Endlich in Lugo angekommen

Die letzten Tage waren hart. Wir haben die einzelnen Etappen versucht zu optimieren. Dies ist natürlich abhängig von der Möglichkeit zur Übernachtung, Essen zu bekommen oder Lebensmittel einzukaufen. Es ist gelungen die Höhenmeter und die Länge der Etappen konnte, auf kosten von mehr Wandertagen, gekürzt werden. Trotzdem blieben die Hügel zum Überwinden bei 900 – 1100m.

Flache Landschaft wird plötzlich hügelig
Windräder stets auf den höchsten Bergen

Es war trocken, der Wind blies teilweise heftig aber die letzten drei Tage wurde es gegen Mittag recht heiß. Wir sind an vielen Naturstein- Häusern vorbeigekommen. Aber auch an verlassenen und verfallenen. Die religiösen Stätten sind alle verschlossen. Viele werden seit Jahren nicht mehr genutzt.

Kapelle am Rande des Weges

Die Menschen sind überaus freundlich. Wir Pelegrinos werden durchaus gerne gesehen. Ein Buen Camino schallt uns sehr oft entgegen.

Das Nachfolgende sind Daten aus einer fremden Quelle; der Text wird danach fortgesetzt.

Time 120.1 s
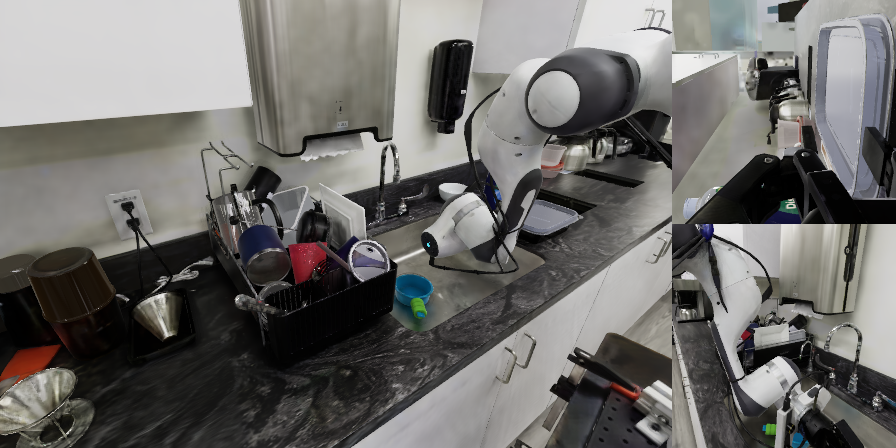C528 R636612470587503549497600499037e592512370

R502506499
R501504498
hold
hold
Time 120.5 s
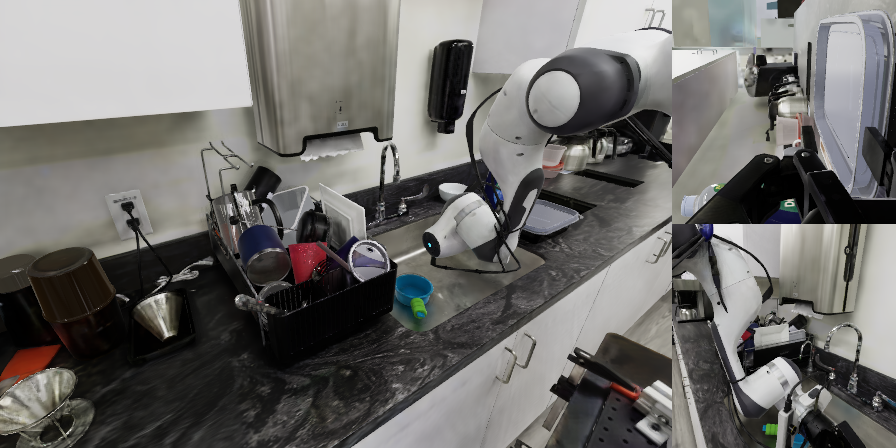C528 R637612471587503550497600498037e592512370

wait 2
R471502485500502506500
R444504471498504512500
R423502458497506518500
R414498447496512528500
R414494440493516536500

Exotische Bäume neben Hinweis auf den Camino
Zufahrt zum Haus mit toller Nummer
Monokultur vor Lugo
Wir nähern uns dem Zentrum von Lugo
Je nach Sichtweise: Nur noch oder immer noch 100km bis Santiago de Compostela
Schöne Stadtmauer
Rundweg auf der Stadtmauer
Eindrucksvoller Römer
Die mächtige Kathedrale von Lugo
Zum Nachdenken
Ein Künstler schnitzt Pilger aus Holz

Nach Lugo treffen der Camino Primitivo und der Camino Frances zusammen. Ab jetzt ist großer Auflauf von Pilgern zu erwarten. Wir haben uns, hoch über den Dächern mitten im Zentrum, eine Ferienwohnung genommen. Morgen legen wir ein Erholungstag ein. Heute ist Wäschewaschen, einkaufen und Essen gehen angesagt. Ach, fast hätte ich‘s vergessen unsere Freundin Heide trifft um 21.45 Uhr am Busbahnhof ein. Sie vervollständigt unsere kleine Gruppe und will mindestens bis Santiago de Compostela mitlaufen.